L’autrice e psicologa Selvini Palazzoli, già nominata nel post precedente, sottolinea la struttura sistemico famigliare e relazionale e la visione multidimensionale per guardare al fenomeno della anoressia e bulimia. Quello cioè che viene denominato come lo “stallo di coppia”. Insomma, quando vi è conflitto genitoriale e i genitori includono i figli, o il singolo figlio per meglio dire, in una lotta coniugale segreta, criptica attraverso il gioco di istigazione e le alleanza transgenerazionali. Secondo la Selvini vi sono due tipi di anoressia: le ragazze sono le coalizzate con la madre debole, nel secondo caso sono coalizzate con il padre contro una madre ostile e aggressive. Vengono viste dal padre come la donna ideale, almeno è questa la loro percezione.

Il modello terapeutico della studiosa Palazzoli si focalizza sullo sviluppo di una prospettiva multidimensionale trigenerazionale: pensare per andirivieni e pensiero multicomplesso. Insomma per la studiosa non bisogna solo considerare il rapporto tra il singolo e la famiglia ma è giusto guardare a tre poli: il sintomo, la famiglia e la personalità dell’individuo.

Sempre secondo la Palazzoli il trattamento dovrebbe essere integrati e sistemico, nel senso che dovrebbe agire sulla famiglia come sistema; quindi lei sposta l’attenzione dal singolo membro al sistema famiglia. Quindi propone un trattamento integrato che comprenda la terapia individuale e quella di gruppo.

Insomma, per comprendere il sintomo anoressico bisogna focalizzarsi su vari livelli e indagare le correlazioni fra soma, psiche e ambiente. Bisogna guardare le influenze circolare e i vissuti dell’individuo. Viene sottolineato che bisogna guardare non solo gli aspetti e le caratteristiche della famiglia più intellettivi ma anche quelli mitici ed i rapporti circolari che s’instaurano anche con l’ambiente.

Ecco, essere genitori è difficili in questo periodo, forse non più e non meno che in altri periodi storici, bisogna comunque informarsi e non solo affidarsi al sentito dire ma leggere ed avere domande precise da porre agli specialisti del settore.

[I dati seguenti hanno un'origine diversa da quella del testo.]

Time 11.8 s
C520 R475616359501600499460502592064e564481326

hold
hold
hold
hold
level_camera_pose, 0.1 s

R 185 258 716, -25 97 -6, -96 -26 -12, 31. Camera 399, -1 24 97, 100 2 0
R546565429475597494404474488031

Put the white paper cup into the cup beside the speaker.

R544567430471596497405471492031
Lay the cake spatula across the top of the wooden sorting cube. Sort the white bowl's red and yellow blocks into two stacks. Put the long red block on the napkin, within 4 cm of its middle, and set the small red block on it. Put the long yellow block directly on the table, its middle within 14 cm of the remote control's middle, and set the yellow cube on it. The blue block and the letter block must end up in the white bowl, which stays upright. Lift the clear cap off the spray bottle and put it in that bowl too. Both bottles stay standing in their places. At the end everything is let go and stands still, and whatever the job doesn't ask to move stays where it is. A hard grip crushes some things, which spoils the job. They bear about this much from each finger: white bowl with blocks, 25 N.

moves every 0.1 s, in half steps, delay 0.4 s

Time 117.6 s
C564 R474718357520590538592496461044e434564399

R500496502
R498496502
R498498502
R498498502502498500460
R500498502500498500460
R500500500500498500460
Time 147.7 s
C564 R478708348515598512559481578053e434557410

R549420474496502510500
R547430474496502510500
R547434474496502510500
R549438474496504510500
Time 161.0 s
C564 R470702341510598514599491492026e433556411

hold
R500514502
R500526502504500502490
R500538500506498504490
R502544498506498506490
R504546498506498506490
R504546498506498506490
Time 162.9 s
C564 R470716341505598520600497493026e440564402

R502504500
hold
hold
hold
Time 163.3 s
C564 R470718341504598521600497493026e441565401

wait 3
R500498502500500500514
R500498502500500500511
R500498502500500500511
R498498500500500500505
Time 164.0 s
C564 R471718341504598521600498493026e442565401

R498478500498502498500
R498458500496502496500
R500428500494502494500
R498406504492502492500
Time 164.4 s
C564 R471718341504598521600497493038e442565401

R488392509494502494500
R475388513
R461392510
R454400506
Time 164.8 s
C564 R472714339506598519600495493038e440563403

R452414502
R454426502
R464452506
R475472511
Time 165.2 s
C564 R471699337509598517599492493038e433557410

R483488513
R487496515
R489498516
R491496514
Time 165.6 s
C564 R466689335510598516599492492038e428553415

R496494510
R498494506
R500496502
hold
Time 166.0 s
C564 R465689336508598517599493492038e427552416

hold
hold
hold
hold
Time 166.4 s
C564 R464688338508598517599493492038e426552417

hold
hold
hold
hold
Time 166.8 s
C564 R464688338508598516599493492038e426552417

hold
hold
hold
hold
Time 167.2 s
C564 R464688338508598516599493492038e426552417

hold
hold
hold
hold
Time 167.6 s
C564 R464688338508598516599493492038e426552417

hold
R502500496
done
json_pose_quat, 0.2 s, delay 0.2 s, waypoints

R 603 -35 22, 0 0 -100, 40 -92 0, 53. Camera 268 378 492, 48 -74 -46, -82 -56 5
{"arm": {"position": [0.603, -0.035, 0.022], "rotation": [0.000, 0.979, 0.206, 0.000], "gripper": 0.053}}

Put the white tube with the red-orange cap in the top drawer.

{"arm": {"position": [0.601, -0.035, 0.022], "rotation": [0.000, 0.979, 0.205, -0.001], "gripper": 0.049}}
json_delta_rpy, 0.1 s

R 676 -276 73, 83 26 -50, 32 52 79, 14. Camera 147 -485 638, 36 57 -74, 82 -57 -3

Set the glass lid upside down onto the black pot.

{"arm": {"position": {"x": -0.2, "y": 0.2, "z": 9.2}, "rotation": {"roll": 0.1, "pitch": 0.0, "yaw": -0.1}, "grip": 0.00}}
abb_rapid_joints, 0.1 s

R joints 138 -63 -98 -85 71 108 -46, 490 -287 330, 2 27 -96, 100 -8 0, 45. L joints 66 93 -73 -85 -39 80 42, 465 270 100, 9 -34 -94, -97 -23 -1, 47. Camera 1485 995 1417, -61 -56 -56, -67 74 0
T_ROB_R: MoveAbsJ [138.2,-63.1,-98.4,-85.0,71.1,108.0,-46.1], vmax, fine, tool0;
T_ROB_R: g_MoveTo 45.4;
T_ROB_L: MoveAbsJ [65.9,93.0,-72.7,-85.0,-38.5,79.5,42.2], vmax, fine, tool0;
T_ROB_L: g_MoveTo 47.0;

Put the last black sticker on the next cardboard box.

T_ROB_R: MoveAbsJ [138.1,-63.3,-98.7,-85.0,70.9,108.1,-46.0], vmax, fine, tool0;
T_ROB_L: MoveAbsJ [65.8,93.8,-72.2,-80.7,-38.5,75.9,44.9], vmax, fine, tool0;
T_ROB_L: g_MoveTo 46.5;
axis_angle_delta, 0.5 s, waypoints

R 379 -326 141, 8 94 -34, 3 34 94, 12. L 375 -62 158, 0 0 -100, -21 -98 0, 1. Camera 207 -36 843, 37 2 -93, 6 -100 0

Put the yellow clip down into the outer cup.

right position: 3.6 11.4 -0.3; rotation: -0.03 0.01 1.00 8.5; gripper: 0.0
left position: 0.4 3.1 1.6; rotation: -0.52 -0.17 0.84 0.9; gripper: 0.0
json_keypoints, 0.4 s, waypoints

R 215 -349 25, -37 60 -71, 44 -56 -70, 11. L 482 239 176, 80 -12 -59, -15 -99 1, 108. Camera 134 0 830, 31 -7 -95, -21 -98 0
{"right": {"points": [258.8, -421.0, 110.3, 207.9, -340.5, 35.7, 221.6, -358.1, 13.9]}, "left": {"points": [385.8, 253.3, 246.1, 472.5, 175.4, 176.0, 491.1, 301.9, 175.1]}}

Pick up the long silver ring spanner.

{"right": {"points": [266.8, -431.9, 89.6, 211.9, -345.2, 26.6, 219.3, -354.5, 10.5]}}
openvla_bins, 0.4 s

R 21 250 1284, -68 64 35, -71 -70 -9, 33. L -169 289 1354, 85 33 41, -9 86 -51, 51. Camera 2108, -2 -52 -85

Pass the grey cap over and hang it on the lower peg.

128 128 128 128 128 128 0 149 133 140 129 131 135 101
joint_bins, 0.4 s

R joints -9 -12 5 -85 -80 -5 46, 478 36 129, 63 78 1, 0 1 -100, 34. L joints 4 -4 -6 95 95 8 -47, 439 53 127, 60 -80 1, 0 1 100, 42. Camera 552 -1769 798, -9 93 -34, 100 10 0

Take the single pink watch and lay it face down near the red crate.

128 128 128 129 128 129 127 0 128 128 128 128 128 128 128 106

Qui, in questo articolo, si è parlato di anoressia spesso con riferimento al femminile, ma sia chi scrive sia chi legge deve essere consapevole che si tratta di un fenomeno che si verifica in persone di sesso sia femminile sia maschile.

Proseguo elencando alcune caratteristiche tipiche di chi soffre di anoressia:

Non vi è alcuna preoccupazione circa il dimagrimento

Si è iperattivi sia sul piano motorio sia su quello intellettuale

Ci si preoccupa in maniera intensa del cibo e del peso.

Ci si affida molto al giudizio degli altri per ricevere conferma di se stessi e si indossa una maschera per nascondere il proprio segreto.

Forse, per finire dovrei citare la studiosa Bruch che sottolinea che vi è una percezione alterata di sé all’origine del fenomeno anoressico e del rapporto madre bambina che non riesce a vedere la figlia come altro da sé e le impone le proprie sensazioni, pensieri e percezioni.

Insomma, la bimba non viene aiutata  a conoscere i propri bisogni.

Quindi vi è un problema con i confini dell’io e anche un problema a costruire l’immagine corporea e a discriminare le percezioni enterocettive, quindi a capire fame, freddo, stati emotivi, insomma tutte quelle sensazioni che provengono dal proprio corpo.

Il fenomeno bulimico, rispetto a quello anoressico, si basa maggiormente su una indisciplinata impulsività.

Forse, da questo articolo se si deve prendere qualcosa, quanto meno l’idea che gli adolescenti devono imparare a fare i conti con il proprio corpo e a sentire gli stimoli, anche quelli della fame, della stanchezza o del sonno.

Bisognerebbe placare la dissociazione psicosomatica che separa la mente al corpo.

Il fenomeno bulimico appare quasi opposto a quello anoressico: pulsione opposto ad ascetismo. E’ possibile comunque un passaggio dalla anoressia alla bulimia, mentre il contrario avviene raramente.

Spero che questo articolo vi abbia interessato e che vi sia utile anche se sull’argomento vi è molto altro da dire. Penso che come genitori, zii, fratelli o amici dobbiamo comunque informaci su questo argomento così scottante.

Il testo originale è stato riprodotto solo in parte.